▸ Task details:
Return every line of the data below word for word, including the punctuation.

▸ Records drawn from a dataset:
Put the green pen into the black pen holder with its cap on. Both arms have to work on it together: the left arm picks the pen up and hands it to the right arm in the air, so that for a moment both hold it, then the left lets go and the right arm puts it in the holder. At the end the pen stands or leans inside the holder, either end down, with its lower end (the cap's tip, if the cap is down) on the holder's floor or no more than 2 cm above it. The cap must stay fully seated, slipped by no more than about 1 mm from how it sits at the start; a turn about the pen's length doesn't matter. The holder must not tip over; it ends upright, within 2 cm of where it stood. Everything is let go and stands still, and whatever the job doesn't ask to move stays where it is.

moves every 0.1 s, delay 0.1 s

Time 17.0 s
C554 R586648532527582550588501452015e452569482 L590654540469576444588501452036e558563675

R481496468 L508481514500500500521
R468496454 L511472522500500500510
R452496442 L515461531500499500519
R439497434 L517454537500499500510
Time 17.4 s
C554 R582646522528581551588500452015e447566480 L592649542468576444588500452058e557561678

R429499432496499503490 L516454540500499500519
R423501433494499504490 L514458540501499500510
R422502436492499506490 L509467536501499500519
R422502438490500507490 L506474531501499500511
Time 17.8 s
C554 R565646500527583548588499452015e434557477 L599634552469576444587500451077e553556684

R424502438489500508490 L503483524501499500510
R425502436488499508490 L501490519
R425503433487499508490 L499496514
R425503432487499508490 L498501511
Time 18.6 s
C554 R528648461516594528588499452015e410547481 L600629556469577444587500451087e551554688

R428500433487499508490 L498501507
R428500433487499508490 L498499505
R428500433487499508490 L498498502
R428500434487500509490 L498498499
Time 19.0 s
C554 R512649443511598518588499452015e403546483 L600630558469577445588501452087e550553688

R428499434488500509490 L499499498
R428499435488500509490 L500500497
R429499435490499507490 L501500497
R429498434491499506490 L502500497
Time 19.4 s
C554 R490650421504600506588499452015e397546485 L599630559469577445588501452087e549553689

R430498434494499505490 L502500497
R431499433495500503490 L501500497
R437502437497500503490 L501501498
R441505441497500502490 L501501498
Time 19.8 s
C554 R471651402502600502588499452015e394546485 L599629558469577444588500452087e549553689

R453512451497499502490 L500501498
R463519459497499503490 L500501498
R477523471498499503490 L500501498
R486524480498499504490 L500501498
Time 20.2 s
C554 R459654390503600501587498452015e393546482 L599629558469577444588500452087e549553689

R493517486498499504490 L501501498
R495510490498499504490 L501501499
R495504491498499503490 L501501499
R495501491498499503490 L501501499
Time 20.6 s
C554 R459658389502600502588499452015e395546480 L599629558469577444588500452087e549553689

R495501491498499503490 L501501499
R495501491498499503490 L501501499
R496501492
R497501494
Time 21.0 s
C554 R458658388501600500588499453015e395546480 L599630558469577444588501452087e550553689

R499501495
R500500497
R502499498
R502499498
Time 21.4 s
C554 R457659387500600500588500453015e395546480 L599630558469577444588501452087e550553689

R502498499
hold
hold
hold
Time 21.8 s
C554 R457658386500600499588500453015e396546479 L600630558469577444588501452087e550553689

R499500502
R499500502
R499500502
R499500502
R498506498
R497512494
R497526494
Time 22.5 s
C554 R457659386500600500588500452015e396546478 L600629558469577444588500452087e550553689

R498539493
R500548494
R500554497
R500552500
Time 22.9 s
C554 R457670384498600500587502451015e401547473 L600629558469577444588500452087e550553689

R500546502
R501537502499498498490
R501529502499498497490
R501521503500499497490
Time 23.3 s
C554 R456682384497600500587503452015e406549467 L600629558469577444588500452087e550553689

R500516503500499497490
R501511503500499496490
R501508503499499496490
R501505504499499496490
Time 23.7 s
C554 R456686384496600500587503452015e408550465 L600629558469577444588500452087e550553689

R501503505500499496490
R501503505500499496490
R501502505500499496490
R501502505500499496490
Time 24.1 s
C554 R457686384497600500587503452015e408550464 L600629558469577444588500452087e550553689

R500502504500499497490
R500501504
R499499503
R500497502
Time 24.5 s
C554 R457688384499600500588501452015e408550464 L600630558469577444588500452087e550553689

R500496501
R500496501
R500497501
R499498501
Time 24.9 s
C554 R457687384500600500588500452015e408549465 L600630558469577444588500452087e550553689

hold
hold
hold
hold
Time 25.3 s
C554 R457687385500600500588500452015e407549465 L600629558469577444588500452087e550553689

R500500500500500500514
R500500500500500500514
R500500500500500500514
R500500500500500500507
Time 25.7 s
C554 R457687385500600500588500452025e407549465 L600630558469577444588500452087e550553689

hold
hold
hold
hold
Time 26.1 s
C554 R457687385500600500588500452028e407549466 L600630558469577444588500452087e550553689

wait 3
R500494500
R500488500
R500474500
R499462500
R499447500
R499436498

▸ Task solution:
Put the green pen into the black pen holder with its cap on. Both arms have to work on it together: the left arm picks the pen up and hands it to the right arm in the air, so that for a moment both hold it, then the left lets go and the right arm puts it in the holder. At the end the pen stands or leans inside the holder, either end down, with its lower end (the cap's tip, if the cap is down) on the holder's floor or no more than 2 cm above it. The cap must stay fully seated, slipped by no more than about 1 mm from how it sits at the start; a turn about the pen's length doesn't matter. The holder must not tip over; it ends upright, within 2 cm of where it stood. Everything is let go and stands still, and whatever the job doesn't ask to move stays where it is.

moves every 0.1 s, delay 0.1 s

Time 17.0 s
C554 R586648532527582550588501452015e452569482 L590654540469576444588501452036e558563675

R481496468 L508481514500500500521
R468496454 L511472522500500500510
R452496442 L515461531500499500519
R439497434 L517454537500499500510
Time 17.4 s
C554 R582646522528581551588500452015e447566480 L592649542468576444588500452058e557561678

R429499432496499503490 L516454540500499500519
R423501433494499504490 L514458540501499500510
R422502436492499506490 L509467536501499500519
R422502438490500507490 L506474531501499500511
Time 17.8 s
C554 R565646500527583548588499452015e434557477 L599634552469576444587500451077e553556684

R424502438489500508490 L503483524501499500510
R425502436488499508490 L501490519
R425503433487499508490 L499496514
R425503432487499508490 L498501511
Time 18.6 s
C554 R528648461516594528588499452015e410547481 L600629556469577444587500451087e551554688

R428500433487499508490 L498501507
R428500433487499508490 L498499505
R428500433487499508490 L498498502
R428500434487500509490 L498498499
Time 19.0 s
C554 R512649443511598518588499452015e403546483 L600630558469577445588501452087e550553688

R428499434488500509490 L499499498
R428499435488500509490 L500500497
R429499435490499507490 L501500497
R429498434491499506490 L502500497
Time 19.4 s
C554 R490650421504600506588499452015e397546485 L599630559469577445588501452087e549553689

R430498434494499505490 L502500497
R431499433495500503490 L501500497
R437502437497500503490 L501501498
R441505441497500502490 L501501498
Time 19.8 s
C554 R471651402502600502588499452015e394546485 L599629558469577444588500452087e549553689

R453512451497499502490 L500501498
R463519459497499503490 L500501498
R477523471498499503490 L500501498
R486524480498499504490 L500501498
Time 20.2 s
C554 R459654390503600501587498452015e393546482 L599629558469577444588500452087e549553689

R493517486498499504490 L501501498
R495510490498499504490 L501501499
R495504491498499503490 L501501499
R495501491498499503490 L501501499
Time 20.6 s
C554 R459658389502600502588499452015e395546480 L599629558469577444588500452087e549553689

R495501491498499503490 L501501499
R495501491498499503490 L501501499
R496501492
R497501494
Time 21.0 s
C554 R458658388501600500588499453015e395546480 L599630558469577444588501452087e550553689

R499501495
R500500497
R502499498
R502499498
Time 21.4 s
C554 R457659387500600500588500453015e395546480 L599630558469577444588501452087e550553689

R502498499
hold
hold
hold
Time 21.8 s
C554 R457658386500600499588500453015e396546479 L600630558469577444588501452087e550553689

R499500502
R499500502
R499500502
R499500502
R498506498
R497512494
R497526494
Time 22.5 s
C554 R457659386500600500588500452015e396546478 L600629558469577444588500452087e550553689

R498539493
R500548494
R500554497
R500552500
Time 22.9 s
C554 R457670384498600500587502451015e401547473 L600629558469577444588500452087e550553689

R500546502
R501537502499498498490
R501529502499498497490
R501521503500499497490
Time 23.3 s
C554 R456682384497600500587503452015e406549467 L600629558469577444588500452087e550553689

R500516503500499497490
R501511503500499496490
R501508503499499496490
R501505504499499496490
Time 23.7 s
C554 R456686384496600500587503452015e408550465 L600629558469577444588500452087e550553689

R501503505500499496490
R501503505500499496490
R501502505500499496490
R501502505500499496490
Time 24.1 s
C554 R457686384497600500587503452015e408550464 L600629558469577444588500452087e550553689

R500502504500499497490
R500501504
R499499503
R500497502
Time 24.5 s
C554 R457688384499600500588501452015e408550464 L600630558469577444588500452087e550553689

R500496501
R500496501
R500497501
R499498501
Time 24.9 s
C554 R457687384500600500588500452015e408549465 L600630558469577444588500452087e550553689

hold
hold
hold
hold
Time 25.3 s
C554 R457687385500600500588500452015e407549465 L600629558469577444588500452087e550553689

R500500500500500500514
R500500500500500500514
R500500500500500500514
R500500500500500500507
Time 25.7 s
C554 R457687385500600500588500452025e407549465 L600630558469577444588500452087e550553689

hold
hold
hold
hold
Time 26.1 s
C554 R457687385500600500588500452028e407549466 L600630558469577444588500452087e550553689

wait 3
R500494500
R500488500
R500474500
R499462500
R499447500
R499436498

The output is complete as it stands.